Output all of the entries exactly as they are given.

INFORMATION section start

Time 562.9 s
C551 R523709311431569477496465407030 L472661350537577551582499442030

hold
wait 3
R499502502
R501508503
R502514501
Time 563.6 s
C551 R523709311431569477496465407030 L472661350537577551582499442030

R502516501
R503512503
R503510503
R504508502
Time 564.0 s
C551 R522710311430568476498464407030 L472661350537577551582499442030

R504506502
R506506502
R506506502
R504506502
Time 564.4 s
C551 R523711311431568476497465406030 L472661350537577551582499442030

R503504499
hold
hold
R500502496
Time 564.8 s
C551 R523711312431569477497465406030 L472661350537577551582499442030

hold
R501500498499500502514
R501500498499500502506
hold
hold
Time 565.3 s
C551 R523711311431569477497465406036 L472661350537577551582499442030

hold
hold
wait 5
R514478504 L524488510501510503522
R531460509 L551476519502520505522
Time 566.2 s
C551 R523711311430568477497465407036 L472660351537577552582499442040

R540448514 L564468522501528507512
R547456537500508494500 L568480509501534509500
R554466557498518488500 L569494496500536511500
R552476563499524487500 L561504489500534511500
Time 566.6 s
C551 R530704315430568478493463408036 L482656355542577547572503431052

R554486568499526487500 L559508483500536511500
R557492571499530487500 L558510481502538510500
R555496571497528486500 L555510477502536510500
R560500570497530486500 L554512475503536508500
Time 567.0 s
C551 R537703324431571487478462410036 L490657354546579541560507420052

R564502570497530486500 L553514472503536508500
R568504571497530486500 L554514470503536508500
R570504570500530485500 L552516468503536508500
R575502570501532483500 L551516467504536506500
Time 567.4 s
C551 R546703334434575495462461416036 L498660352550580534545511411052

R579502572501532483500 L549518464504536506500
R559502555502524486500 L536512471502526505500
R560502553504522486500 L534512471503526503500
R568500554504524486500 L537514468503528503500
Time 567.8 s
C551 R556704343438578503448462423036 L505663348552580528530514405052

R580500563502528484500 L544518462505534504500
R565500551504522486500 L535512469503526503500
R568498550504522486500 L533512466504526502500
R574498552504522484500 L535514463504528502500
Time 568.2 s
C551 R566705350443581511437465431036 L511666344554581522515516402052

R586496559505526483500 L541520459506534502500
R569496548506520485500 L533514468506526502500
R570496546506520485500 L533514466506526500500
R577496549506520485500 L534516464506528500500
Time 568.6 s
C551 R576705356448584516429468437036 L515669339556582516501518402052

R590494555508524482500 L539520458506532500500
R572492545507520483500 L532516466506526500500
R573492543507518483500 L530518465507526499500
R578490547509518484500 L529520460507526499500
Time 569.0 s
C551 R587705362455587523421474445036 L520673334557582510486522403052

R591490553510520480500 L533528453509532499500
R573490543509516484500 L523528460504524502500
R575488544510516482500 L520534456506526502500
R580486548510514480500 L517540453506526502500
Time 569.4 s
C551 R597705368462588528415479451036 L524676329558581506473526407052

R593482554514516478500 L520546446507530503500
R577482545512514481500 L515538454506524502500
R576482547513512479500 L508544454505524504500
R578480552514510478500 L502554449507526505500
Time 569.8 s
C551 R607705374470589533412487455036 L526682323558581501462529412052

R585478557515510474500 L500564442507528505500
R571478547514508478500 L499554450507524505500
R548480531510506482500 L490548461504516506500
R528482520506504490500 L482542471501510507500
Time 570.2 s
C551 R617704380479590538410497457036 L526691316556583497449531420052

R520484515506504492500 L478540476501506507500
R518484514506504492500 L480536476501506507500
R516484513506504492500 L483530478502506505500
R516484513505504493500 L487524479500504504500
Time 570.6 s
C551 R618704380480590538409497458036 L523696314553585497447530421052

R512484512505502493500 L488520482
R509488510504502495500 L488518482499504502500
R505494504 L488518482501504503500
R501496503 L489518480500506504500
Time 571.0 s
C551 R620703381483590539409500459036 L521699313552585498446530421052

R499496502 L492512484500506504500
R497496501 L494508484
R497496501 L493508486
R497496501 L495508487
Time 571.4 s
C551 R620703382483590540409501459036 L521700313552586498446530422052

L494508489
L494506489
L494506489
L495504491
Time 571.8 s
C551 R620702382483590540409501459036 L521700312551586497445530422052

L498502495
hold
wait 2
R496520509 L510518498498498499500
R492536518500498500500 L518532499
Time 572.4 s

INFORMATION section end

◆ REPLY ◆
Time 562.9 s
C551 R523709311431569477496465407030 L472661350537577551582499442030

hold
wait 3
R499502502
R501508503
R502514501
Time 563.6 s
C551 R523709311431569477496465407030 L472661350537577551582499442030

R502516501
R503512503
R503510503
R504508502
Time 564.0 s
C551 R522710311430568476498464407030 L472661350537577551582499442030

R504506502
R506506502
R506506502
R504506502
Time 564.4 s
C551 R523711311431568476497465406030 L472661350537577551582499442030

R503504499
hold
hold
R500502496
Time 564.8 s
C551 R523711312431569477497465406030 L472661350537577551582499442030

hold
R501500498499500502514
R501500498499500502506
hold
hold
Time 565.3 s
C551 R523711311431569477497465406036 L472661350537577551582499442030

hold
hold
wait 5
R514478504 L524488510501510503522
R531460509 L551476519502520505522
Time 566.2 s
C551 R523711311430568477497465407036 L472660351537577552582499442040

R540448514 L564468522501528507512
R547456537500508494500 L568480509501534509500
R554466557498518488500 L569494496500536511500
R552476563499524487500 L561504489500534511500
Time 566.6 s
C551 R530704315430568478493463408036 L482656355542577547572503431052

R554486568499526487500 L559508483500536511500
R557492571499530487500 L558510481502538510500
R555496571497528486500 L555510477502536510500
R560500570497530486500 L554512475503536508500
Time 567.0 s
C551 R537703324431571487478462410036 L490657354546579541560507420052

R564502570497530486500 L553514472503536508500
R568504571497530486500 L554514470503536508500
R570504570500530485500 L552516468503536508500
R575502570501532483500 L551516467504536506500
Time 567.4 s
C551 R546703334434575495462461416036 L498660352550580534545511411052

R579502572501532483500 L549518464504536506500
R559502555502524486500 L536512471502526505500
R560502553504522486500 L534512471503526503500
R568500554504524486500 L537514468503528503500
Time 567.8 s
C551 R556704343438578503448462423036 L505663348552580528530514405052

R580500563502528484500 L544518462505534504500
R565500551504522486500 L535512469503526503500
R568498550504522486500 L533512466504526502500
R574498552504522484500 L535514463504528502500
Time 568.2 s
C551 R566705350443581511437465431036 L511666344554581522515516402052

R586496559505526483500 L541520459506534502500
R569496548506520485500 L533514468506526502500
R570496546506520485500 L533514466506526500500
R577496549506520485500 L534516464506528500500
Time 568.6 s
C551 R576705356448584516429468437036 L515669339556582516501518402052

R590494555508524482500 L539520458506532500500
R572492545507520483500 L532516466506526500500
R573492543507518483500 L530518465507526499500
R578490547509518484500 L529520460507526499500
Time 569.0 s
C551 R587705362455587523421474445036 L520673334557582510486522403052

R591490553510520480500 L533528453509532499500
R573490543509516484500 L523528460504524502500
R575488544510516482500 L520534456506526502500
R580486548510514480500 L517540453506526502500
Time 569.4 s
C551 R597705368462588528415479451036 L524676329558581506473526407052

R593482554514516478500 L520546446507530503500
R577482545512514481500 L515538454506524502500
R576482547513512479500 L508544454505524504500
R578480552514510478500 L502554449507526505500
Time 569.8 s
C551 R607705374470589533412487455036 L526682323558581501462529412052

R585478557515510474500 L500564442507528505500
R571478547514508478500 L499554450507524505500
R548480531510506482500 L490548461504516506500
R528482520506504490500 L482542471501510507500
Time 570.2 s
C551 R617704380479590538410497457036 L526691316556583497449531420052

R520484515506504492500 L478540476501506507500
R518484514506504492500 L480536476501506507500
R516484513506504492500 L483530478502506505500
R516484513505504493500 L487524479500504504500
Time 570.6 s
C551 R618704380480590538409497458036 L523696314553585497447530421052

R512484512505502493500 L488520482
R509488510504502495500 L488518482499504502500
R505494504 L488518482501504503500
R501496503 L489518480500506504500
Time 571.0 s
C551 R620703381483590539409500459036 L521699313552585498446530421052

R499496502 L492512484500506504500
R497496501 L494508484
R497496501 L493508486
R497496501 L495508487
Time 571.4 s
C551 R620703382483590540409501459036 L521700313552586498446530422052

L494508489
L494506489
L494506489
L495504491
Time 571.8 s
C551 R620702382483590540409501459036 L521700312551586497445530422052

L498502495
hold
wait 2
R496520509 L510518498498498499500
R492536518500498500500 L518532499
Time 572.4 s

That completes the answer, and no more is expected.